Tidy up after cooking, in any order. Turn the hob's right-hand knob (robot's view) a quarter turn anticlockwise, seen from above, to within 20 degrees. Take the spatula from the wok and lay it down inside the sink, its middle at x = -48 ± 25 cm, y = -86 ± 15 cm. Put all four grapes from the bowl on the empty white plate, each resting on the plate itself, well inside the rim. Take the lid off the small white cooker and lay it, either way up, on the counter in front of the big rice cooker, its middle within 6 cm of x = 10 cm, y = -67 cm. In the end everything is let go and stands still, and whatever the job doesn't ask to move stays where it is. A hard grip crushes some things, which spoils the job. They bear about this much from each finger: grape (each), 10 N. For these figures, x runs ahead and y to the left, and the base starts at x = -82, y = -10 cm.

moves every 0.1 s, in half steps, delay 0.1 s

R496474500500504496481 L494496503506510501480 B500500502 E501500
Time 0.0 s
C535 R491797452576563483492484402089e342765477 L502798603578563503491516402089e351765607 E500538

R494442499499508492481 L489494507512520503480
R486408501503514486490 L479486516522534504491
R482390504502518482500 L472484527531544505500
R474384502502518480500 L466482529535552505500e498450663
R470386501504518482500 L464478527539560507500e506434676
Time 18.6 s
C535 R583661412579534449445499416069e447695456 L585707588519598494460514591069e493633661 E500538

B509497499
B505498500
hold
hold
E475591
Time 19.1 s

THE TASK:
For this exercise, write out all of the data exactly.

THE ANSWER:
Tidy up after cooking, in any order. Turn the hob's right-hand knob (robot's view) a quarter turn anticlockwise, seen from above, to within 20 degrees. Take the spatula from the wok and lay it down inside the sink, its middle at x = -48 ± 25 cm, y = -86 ± 15 cm. Put all four grapes from the bowl on the empty white plate, each resting on the plate itself, well inside the rim. Take the lid off the small white cooker and lay it, either way up, on the counter in front of the big rice cooker, its middle within 6 cm of x = 10 cm, y = -67 cm. In the end everything is let go and stands still, and whatever the job doesn't ask to move stays where it is. A hard grip crushes some things, which spoils the job. They bear about this much from each finger: grape (each), 10 N. For these figures, x runs ahead and y to the left, and the base starts at x = -82, y = -10 cm.

moves every 0.1 s, in half steps, delay 0.1 s

R496474500500504496481 L494496503506510501480 B500500502 E501500
Time 0.0 s
C535 R491797452576563483492484402089e342765477 L502798603578563503491516402089e351765607 E500538

R494442499499508492481 L489494507512520503480
R486408501503514486490 L479486516522534504491
R482390504502518482500 L472484527531544505500
R474384502502518480500 L466482529535552505500e498450663
R470386501504518482500 L464478527539560507500e506434676
Time 18.6 s
C535 R583661412579534449445499416069e447695456 L585707588519598494460514591069e493633661 E500538

B509497499
B505498500
hold
hold
E475591
Time 19.1 s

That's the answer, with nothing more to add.